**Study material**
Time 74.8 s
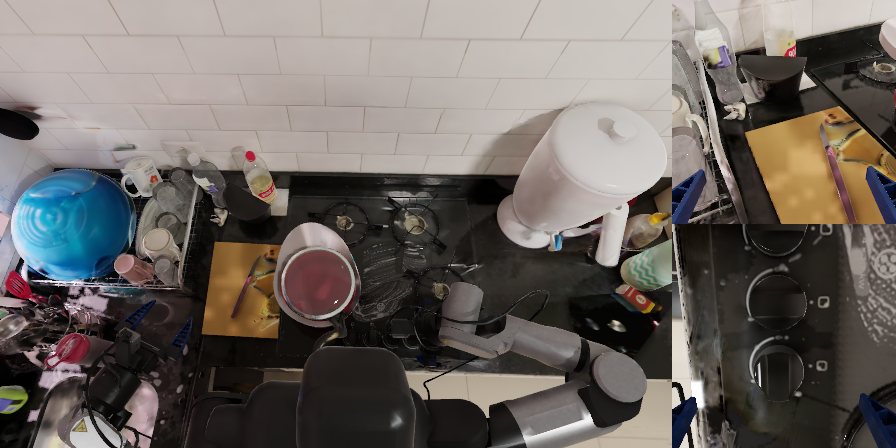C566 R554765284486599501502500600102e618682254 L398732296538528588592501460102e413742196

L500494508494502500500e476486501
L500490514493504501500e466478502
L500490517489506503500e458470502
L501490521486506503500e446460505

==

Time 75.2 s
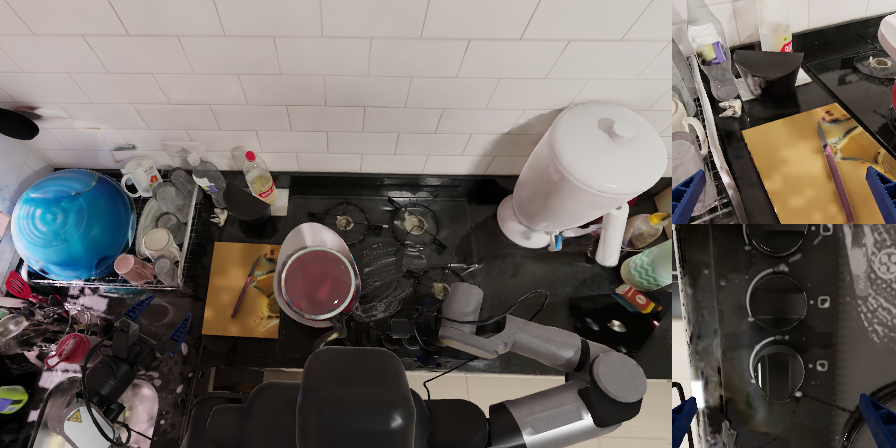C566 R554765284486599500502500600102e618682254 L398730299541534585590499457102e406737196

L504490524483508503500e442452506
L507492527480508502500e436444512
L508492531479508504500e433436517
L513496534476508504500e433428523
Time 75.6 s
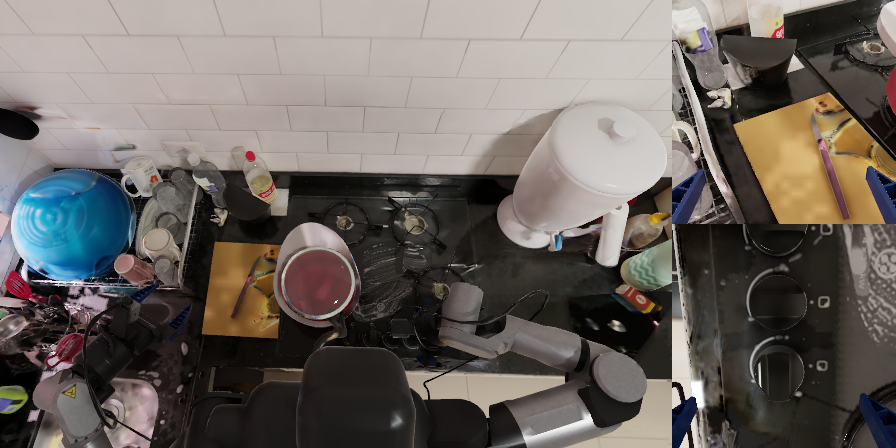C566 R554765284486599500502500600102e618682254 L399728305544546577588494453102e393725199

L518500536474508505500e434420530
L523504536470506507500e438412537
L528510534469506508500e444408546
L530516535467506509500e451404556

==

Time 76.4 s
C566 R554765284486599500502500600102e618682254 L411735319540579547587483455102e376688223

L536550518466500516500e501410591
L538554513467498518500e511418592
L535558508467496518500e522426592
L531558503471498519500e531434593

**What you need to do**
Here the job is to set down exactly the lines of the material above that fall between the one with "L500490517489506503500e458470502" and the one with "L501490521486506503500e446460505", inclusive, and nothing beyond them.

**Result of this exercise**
L500490517489506503500e458470502
L501490521486506503500e446460505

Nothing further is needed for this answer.